Colpa degli alberi? No, colpa dell’incuria degli uomini

 

Sulmona (Aq).  Chiusa via San Francesco d’Assisi per la messa in sicurezza del cortile retrostante la scuola Lola Di Stefano dove un albero, da tempo trascurato, ha ceduto per il vento forte.

Nell’edificio scolastico si stanno tenendo regolari lezioni. Ieri pomeriggio fortunatamente non c’era nessuno quando l’abete spelacchiato ha ceduto per le forti raffiche di vento. Siamo infondo a via Francesco Crispi, all’ingresso retrostante, nel cortile dell’istituto scolastico. Area circoscritta con del nastro dove degli operai lavorano, le auto imperterrite girano in cerca di parcheggio e il rumore della sega meccanica di confonde al puzzo dei gas di scarico. Eccoli, gli operai tagliano il fusto a terra.

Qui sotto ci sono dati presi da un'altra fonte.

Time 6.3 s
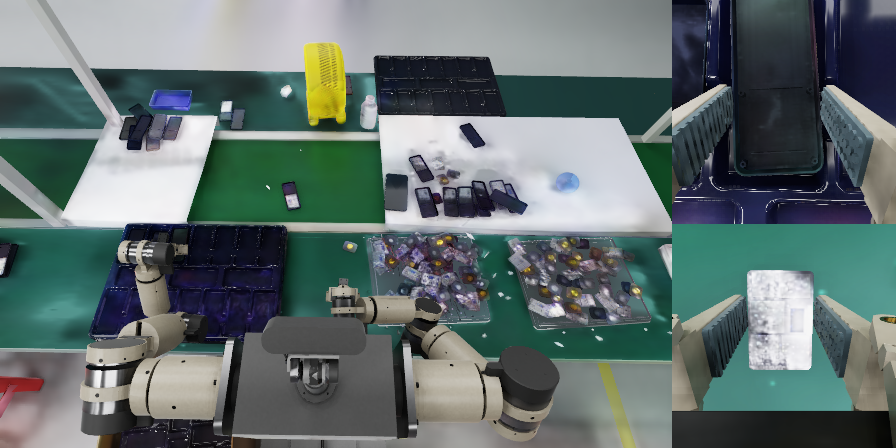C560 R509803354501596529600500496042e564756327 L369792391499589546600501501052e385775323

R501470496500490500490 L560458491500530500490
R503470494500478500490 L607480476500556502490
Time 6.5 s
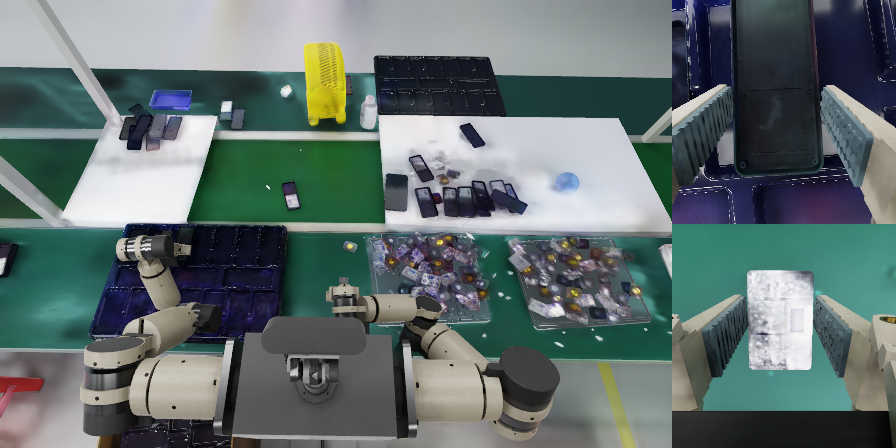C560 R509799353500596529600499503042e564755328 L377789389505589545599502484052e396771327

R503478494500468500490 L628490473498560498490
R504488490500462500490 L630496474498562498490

Addosso al recinto antistante la scuola di viale Roosevelt resta invece saldo al suolo un altro abete che, suo malgrado, sarebbe la causa dell’installazione di una compatta parete in legno, quasi da puntellamento, per sostenere il muro di recinzione della scuola elementare. Recinzione che, da quanto si osserva, ha subito una modifica discutibile perché è stata tagliata, spezzata, per far posto all’installazione di una cabina Telecom, quasi nuova di zecca. Più che le radici dell’albero potrebbe essere proprio l’intervento per piantare la cabina ad aver generato la singolare pendenza, in avanti, del muro di recinzione. Albero assolto dal danno? No, si tratta sempre di un pino e con le sue radici superficiali è comunque colpevole.